Website that allows people to view Central Officer Records data

Notifications You must be signed in to change notification settings

tsnrp/tsncor-website

 
 

Folders and files

NameName
Last commit message
Last commit date

Latest commit

 

History

36 Commits
 
 
 
 
 
 
 
 
 
 
 
 
 
 
 
 
 
 
 
 

Repository files navigation

TSN Central Officer Records -- Website

This repository contains the code for the website displaying the TSN COR.

It is based on previous work by @astrolamb-gaming

Work on this codebase is continued in https://github.com/tsnrp/tsncor-website -- this repository is archived.

Configuration

Some basic configuration can be done in configuration.js as well as api/configuration.php, where we just define a few variables that determine the behaviour of the app. If you're here because the COR spreadsheet told you to "update the AppsScript deployment URL in the website", then you'll want to check out api/configuration.php. You'll want to change the TSNCOR_DEPLOYMENT_WEB_APP_URL variable.

Code structure

This is a relatively plain "hand-crafted" website with some HTML and CSS, and a little PHP. You'll find the main structure in index.html, and the biggest part of the logic in modules/store.js.

There's a very small bit of logic which runs server-side. This you'll find in the api directory. This part is responsible for caching the spreadsheet data, which is necessary since getting the data from the spreadsheet is quite slow. It also caches the award ribbon pictures. This is needed for the images to work. Google made a change in early 2024 that made it no longer possible to get the award images directly.

Client

The code uses petite-vue (based on vue.js) to introduce some reactive patterns. If this is something you've never heard of, here's the TLDR: The key point is that we're displaying dynamic (changing) data in our HTML. The petite-vue library takes care of updating the HTML whenever the data changes.
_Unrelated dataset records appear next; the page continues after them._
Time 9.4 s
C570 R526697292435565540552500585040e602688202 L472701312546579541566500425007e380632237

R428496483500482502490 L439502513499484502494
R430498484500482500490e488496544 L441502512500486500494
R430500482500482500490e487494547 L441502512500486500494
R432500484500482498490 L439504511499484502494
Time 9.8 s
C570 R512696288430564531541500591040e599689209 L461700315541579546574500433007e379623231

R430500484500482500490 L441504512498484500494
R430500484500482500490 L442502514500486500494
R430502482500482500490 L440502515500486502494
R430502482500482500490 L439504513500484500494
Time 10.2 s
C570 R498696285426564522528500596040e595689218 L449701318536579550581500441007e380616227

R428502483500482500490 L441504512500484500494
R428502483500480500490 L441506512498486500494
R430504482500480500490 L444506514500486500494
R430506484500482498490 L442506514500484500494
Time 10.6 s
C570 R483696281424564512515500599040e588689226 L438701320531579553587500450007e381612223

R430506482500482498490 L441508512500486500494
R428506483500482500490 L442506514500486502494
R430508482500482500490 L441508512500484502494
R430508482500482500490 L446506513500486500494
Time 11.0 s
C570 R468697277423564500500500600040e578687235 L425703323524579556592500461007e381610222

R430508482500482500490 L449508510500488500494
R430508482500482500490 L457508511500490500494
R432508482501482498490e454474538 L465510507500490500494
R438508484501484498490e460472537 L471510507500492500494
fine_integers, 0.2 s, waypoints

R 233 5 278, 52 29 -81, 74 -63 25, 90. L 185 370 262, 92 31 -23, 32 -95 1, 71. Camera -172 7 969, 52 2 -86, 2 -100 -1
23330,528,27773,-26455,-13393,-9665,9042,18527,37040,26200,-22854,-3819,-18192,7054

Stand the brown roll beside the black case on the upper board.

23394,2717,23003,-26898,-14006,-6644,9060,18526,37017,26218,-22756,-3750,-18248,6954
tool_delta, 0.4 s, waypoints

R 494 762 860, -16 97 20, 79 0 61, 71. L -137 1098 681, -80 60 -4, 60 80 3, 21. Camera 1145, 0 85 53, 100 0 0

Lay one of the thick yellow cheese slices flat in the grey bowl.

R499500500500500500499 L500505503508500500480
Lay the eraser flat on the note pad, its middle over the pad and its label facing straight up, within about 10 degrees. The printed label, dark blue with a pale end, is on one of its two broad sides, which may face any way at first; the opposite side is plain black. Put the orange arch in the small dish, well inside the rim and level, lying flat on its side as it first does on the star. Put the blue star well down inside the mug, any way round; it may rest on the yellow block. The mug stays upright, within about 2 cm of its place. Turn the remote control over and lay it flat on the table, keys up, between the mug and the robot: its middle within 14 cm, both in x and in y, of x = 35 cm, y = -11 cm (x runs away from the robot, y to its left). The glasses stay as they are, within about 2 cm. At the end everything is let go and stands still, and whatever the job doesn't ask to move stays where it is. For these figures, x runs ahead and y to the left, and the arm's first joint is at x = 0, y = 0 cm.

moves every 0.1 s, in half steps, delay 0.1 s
If you've ever done something like this "by hand", you'll know what a pain it can be.

The basic principle is this: In store.js, we define all of the dynamic data that we might want to display. We also define all the ways in which the data can be changed. If you open modules/store.js, you'll see some data fields, and a lot of functions that filter or modify the data.

Then, in index.html, we put some directives for petite-vue that tell it where the data needs to go. It works kind of like a template: if you write {{ officer.name }}, then that whole part will be automatically replaced with the officer's name (as defined in store.js). You can look at index.html to see it in action.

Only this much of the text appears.